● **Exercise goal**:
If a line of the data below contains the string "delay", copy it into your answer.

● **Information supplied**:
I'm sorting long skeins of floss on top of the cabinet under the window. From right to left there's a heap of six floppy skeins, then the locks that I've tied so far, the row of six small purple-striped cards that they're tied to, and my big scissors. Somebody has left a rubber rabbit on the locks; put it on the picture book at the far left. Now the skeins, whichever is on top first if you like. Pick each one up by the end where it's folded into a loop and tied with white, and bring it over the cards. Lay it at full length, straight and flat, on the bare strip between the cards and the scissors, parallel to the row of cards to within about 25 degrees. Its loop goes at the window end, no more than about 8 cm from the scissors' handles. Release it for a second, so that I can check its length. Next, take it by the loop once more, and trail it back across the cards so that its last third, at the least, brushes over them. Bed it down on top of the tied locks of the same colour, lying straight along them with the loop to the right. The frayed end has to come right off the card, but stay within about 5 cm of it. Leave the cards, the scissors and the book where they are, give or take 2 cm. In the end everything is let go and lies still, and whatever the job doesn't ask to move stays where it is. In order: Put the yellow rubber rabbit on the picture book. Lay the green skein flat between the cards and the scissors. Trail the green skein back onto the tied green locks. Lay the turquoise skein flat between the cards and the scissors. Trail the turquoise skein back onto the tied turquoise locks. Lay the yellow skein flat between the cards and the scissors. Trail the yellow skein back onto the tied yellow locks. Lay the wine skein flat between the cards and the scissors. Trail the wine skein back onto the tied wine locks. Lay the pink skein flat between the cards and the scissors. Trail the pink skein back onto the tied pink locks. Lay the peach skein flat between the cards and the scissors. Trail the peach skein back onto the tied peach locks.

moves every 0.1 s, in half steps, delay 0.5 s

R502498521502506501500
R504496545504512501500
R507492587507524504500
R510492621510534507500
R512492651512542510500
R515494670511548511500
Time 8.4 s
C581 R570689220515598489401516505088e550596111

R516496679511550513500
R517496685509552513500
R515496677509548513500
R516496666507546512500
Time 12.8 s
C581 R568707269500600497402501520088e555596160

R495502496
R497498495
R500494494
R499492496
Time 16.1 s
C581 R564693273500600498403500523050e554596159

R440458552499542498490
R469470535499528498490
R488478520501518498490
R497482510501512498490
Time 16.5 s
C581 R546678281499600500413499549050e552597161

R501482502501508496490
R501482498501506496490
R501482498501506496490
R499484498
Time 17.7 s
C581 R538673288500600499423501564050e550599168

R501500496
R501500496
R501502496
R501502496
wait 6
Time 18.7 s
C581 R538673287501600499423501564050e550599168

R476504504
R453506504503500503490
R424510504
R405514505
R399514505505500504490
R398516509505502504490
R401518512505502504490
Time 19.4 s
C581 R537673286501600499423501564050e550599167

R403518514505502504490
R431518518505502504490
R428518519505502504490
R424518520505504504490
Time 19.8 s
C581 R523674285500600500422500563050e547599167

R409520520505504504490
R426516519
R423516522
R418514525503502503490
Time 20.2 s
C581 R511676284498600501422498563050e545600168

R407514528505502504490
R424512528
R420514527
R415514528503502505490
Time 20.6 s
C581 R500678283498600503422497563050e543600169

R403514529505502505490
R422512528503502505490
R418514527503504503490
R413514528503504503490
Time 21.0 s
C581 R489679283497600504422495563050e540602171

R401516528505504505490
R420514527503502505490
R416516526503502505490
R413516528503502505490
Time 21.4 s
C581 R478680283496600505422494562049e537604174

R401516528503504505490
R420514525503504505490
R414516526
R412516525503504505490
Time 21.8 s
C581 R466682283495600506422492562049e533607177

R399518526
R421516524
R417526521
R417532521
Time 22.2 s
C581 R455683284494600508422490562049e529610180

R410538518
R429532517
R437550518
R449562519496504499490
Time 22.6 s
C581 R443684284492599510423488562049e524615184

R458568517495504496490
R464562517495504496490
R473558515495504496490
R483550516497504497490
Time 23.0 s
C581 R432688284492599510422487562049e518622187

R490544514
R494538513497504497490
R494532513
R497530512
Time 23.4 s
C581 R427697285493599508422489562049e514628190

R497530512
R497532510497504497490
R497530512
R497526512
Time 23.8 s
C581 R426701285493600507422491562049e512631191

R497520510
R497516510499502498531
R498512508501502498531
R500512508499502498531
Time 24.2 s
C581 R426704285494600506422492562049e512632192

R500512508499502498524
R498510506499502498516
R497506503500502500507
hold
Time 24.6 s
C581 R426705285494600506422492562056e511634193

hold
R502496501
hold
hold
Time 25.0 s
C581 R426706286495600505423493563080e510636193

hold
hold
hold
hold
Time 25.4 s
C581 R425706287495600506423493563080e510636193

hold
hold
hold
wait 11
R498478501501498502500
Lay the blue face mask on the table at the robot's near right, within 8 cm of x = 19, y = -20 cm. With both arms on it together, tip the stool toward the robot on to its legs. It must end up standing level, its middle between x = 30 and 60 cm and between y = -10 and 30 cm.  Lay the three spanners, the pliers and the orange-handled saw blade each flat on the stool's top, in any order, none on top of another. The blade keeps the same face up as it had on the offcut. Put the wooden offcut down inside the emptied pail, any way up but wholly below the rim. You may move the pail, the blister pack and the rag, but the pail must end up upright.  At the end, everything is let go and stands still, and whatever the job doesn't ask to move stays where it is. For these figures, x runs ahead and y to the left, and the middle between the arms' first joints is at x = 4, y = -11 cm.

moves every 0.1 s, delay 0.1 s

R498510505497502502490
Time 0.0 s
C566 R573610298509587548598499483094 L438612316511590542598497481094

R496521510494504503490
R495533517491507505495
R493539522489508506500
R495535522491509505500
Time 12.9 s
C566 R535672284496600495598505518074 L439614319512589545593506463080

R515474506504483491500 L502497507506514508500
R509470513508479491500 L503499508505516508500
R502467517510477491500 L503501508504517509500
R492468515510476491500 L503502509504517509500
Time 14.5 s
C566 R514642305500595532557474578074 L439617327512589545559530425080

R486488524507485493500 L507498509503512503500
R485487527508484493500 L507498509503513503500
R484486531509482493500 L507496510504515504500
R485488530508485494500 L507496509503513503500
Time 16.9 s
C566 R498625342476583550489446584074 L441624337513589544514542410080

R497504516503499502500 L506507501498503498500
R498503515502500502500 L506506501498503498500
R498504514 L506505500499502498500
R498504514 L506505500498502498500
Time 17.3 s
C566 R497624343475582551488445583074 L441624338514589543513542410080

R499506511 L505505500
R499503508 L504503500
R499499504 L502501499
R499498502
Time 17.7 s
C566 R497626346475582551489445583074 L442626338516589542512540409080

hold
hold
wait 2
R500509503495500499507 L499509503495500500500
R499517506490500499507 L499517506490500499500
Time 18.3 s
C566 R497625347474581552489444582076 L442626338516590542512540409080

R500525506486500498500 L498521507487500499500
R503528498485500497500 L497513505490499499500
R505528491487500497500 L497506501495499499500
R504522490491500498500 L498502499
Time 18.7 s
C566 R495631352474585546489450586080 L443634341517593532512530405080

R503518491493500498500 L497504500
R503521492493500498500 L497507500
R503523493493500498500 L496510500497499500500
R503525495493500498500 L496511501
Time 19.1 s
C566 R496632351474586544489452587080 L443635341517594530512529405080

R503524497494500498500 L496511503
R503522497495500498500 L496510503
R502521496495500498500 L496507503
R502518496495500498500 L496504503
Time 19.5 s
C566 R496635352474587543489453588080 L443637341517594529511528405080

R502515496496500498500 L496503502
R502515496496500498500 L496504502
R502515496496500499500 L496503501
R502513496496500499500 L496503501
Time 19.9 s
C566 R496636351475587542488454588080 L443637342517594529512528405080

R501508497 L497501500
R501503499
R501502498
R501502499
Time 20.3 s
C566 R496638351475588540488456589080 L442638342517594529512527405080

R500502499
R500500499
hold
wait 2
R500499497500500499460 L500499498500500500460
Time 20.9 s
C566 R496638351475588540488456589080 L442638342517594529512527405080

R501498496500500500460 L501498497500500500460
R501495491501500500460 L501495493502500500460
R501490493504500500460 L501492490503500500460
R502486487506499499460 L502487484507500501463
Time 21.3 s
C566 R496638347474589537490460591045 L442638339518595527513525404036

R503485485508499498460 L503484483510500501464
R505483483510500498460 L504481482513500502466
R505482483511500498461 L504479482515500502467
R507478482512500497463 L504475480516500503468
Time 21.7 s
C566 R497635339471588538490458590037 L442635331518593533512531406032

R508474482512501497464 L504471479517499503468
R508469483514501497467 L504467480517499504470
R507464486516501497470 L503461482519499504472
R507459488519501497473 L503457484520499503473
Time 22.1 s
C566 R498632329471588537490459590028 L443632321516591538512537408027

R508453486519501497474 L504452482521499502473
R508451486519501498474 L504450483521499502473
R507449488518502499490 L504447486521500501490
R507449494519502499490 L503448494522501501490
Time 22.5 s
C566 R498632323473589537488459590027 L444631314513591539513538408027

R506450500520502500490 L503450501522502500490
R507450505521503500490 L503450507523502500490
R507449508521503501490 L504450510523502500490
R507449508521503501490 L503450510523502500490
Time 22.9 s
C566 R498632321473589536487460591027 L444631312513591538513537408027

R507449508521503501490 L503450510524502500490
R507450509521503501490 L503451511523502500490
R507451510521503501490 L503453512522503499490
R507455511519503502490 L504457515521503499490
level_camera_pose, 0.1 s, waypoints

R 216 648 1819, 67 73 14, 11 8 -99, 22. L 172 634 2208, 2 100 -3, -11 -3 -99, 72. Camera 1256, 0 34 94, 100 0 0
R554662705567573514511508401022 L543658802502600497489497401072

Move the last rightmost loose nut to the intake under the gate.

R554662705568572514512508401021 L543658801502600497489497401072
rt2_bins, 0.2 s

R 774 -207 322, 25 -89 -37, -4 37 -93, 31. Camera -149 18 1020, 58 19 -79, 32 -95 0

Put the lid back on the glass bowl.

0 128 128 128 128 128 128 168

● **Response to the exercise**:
moves every 0.1 s, in half steps, delay 0.5 s
moves every 0.1 s, delay 0.1 s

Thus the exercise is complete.